Steroids as premedication for hypersensitivity reactions (e.g., CT scan
premedication).
- - Previous or concurrent standard or experimental treatment for the tumor other than
resection.
This includes local therapies such as interstitial radiotherapy or local
chemotherapy (i.e. BCNU wafers), loco-regional hyperthermia, electric fields, and
antiangiogenic therapy (such as Bevacizumab).
- - Abnormal (≥ Grade 2 CTCAE v5.0) laboratory values for thyroid gland: free T4 and TSH.
- - Abnormal (≥ Grade 2 CTCAE v5.0) laboratory values for hematology, liver and renal
function (serum creatinine).
In detail, the following values apply as exclusion
criteria:
1. Hemoglobin < 9 g/dL (5.59 mmol/L)
2. White blood cell count (WBC) decrease (<3.0 x 109/L) or increase (> 10.0 x
109/L)
3. Absolute neutrophil count (ANC) decrease (< 1.5 x 109/L)
4. Platelet count decrease (< 100 x 109/L)
5. Bilirubin > 1.5 x ULN (upper limit of normal according to the performing lab´s
reference range)
6. ALT > 2.5 x ULN. 7. AST > 2.5 x ULN. 8. GGT > 2.5 x ULN. 9. Serum creatinine increase (> 1.5 x ULN)
- - Patients with history or presence of HIV and/or HBV/HCV positivity (testing
performed according to local standards)
- Patients with history or known presence of tuberculosis (positive QuantiFERON®-TB
Gold test or tuberculin skin test).
Patients with an indeterminate result of the
QuantiFERON®-TB Gold test are not eligible unless additional testing demonstrates a
negative result (tuberculin skin test or repeated QuantiFERON®-TB Gold test). If a
tuberculin skin test is performed, an induration of > 6 mm is "positive" for a
patient with history of BCG vaccine, while an induration of > 10 mm is "positive"
for a patient without history of BCG vaccine. If necessary, a QuantiFERON®-TB Gold
test might be complemented by additional specific diagnostic tests as per standard
procedures.
- - Patients with severe infection(s) or signs/symptoms of infection within 2 weeks
prior to start of treatment including radiotherapy and IMP.
- - Active infection requiring systemic therapy.

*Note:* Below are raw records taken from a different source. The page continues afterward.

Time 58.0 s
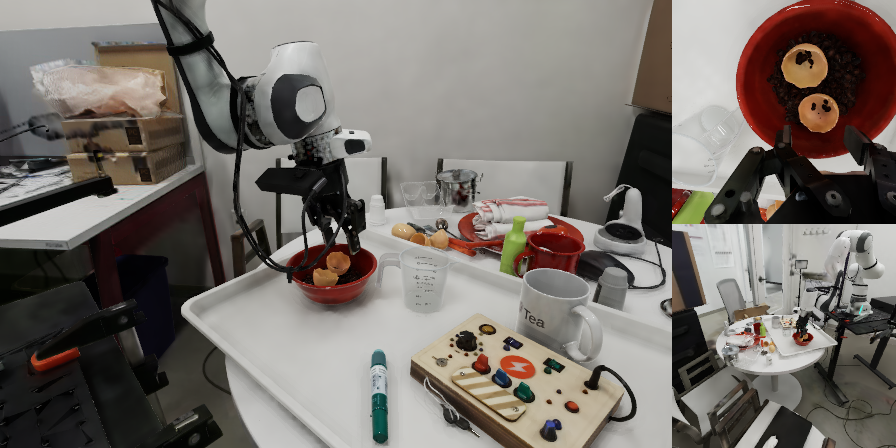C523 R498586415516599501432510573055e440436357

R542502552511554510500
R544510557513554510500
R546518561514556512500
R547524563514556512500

- - Patients who have received a live, attenuated vaccine within 4 weeks prior to start
of treatment including radiotherapy and IMP.
- - Patients with a prior solid organ transplantation or hematopoietic stem cell
transplantation.
- - Active autoimmune disease including history of severe autoimmune disease that might
deteriorate when receiving an immuno-stimulatory agent.

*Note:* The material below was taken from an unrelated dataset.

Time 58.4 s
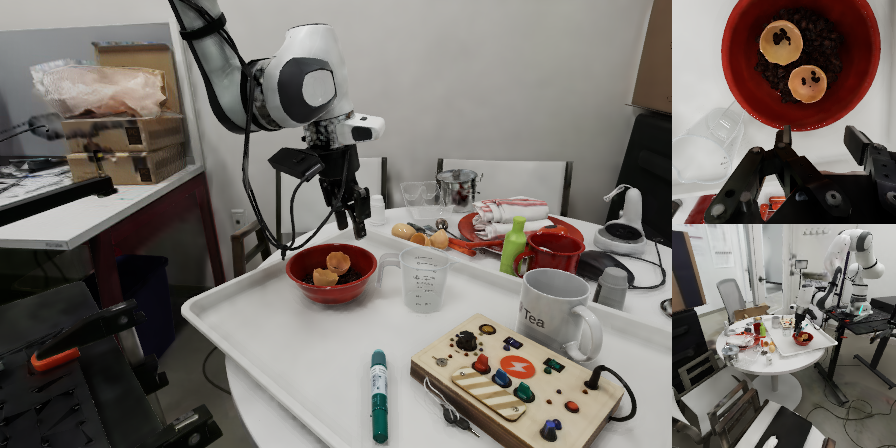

Patients with diabetes type
I, vitiligo, psoriasis, or hypo- or hyperthyroid diseases not requiring
immunosuppressive treatment are eligible.

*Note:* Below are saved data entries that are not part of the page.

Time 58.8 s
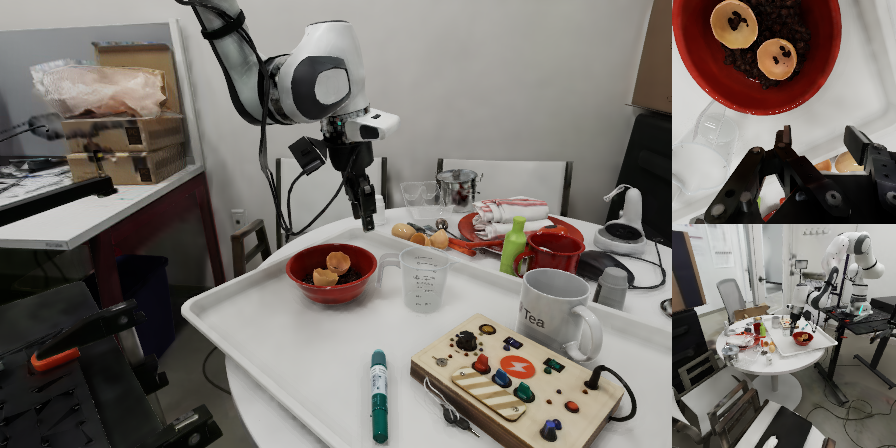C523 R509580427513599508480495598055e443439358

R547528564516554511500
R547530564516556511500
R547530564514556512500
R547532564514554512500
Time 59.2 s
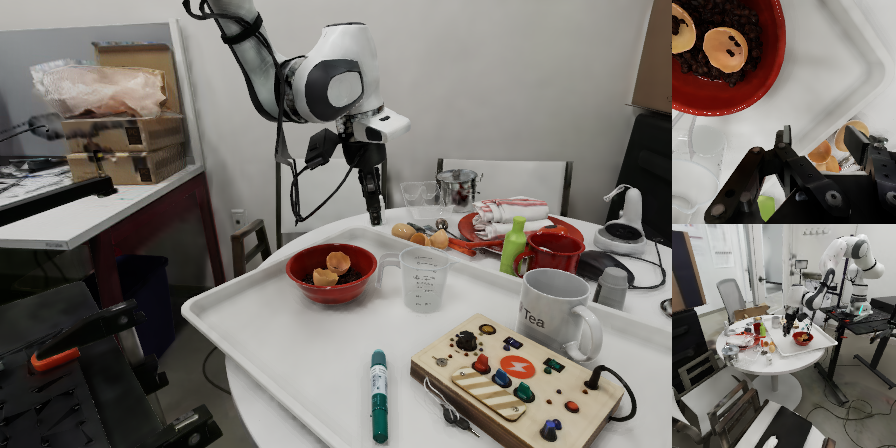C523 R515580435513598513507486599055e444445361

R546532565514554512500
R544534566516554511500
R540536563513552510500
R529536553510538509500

- - Clinically significant (i.e. active) cardiovascular disease: Cerebral vascular
accident/stroke (< 6 months prior to enrolment), myocardial infarction (< 6 months
prior to enrolment), unstable angina, congestive heart failure (≥ New York Heart
Association Classification Class II), or serious cardiac arrhythmia requiring
medication.
- - History of other malignancies (except for adequately treated basal or squamous cell
carcinoma or carcinoma in situ) within the last 5 years unless the patient has been
diseasefree for 5 years.
- - Other severe acute or chronic medical conditions including colitis, inflammatory
bowel disease, pneumonitis, pulmonary fibrosis or psychiatric conditions including
recent (within the past year) or active suicidal ideation or behavior; or laboratory
abnormalities that may increase the risk associated with study participation or
study treatment administration or may interfere with the interpretation of study
results and, in the judgment of the investigator, would make the patient
inappropriate for entry into this study.
- - History of hypersensitivity to the investigational medicinal product or to any drug
with similar chemical structure or to any excipient present in the pharmaceutical
form of the investigational medicinal product, including known severe
hypersensitivity reactions to monoclonal antibodies (NCI CTCAE v5.0 Grade ≥ 3)
- Participation in other clinical trials or their observation period during the last
30 days before start of treatment including radiotherapy and IMP.
No patient will be allowed to enroll in this trial more than once.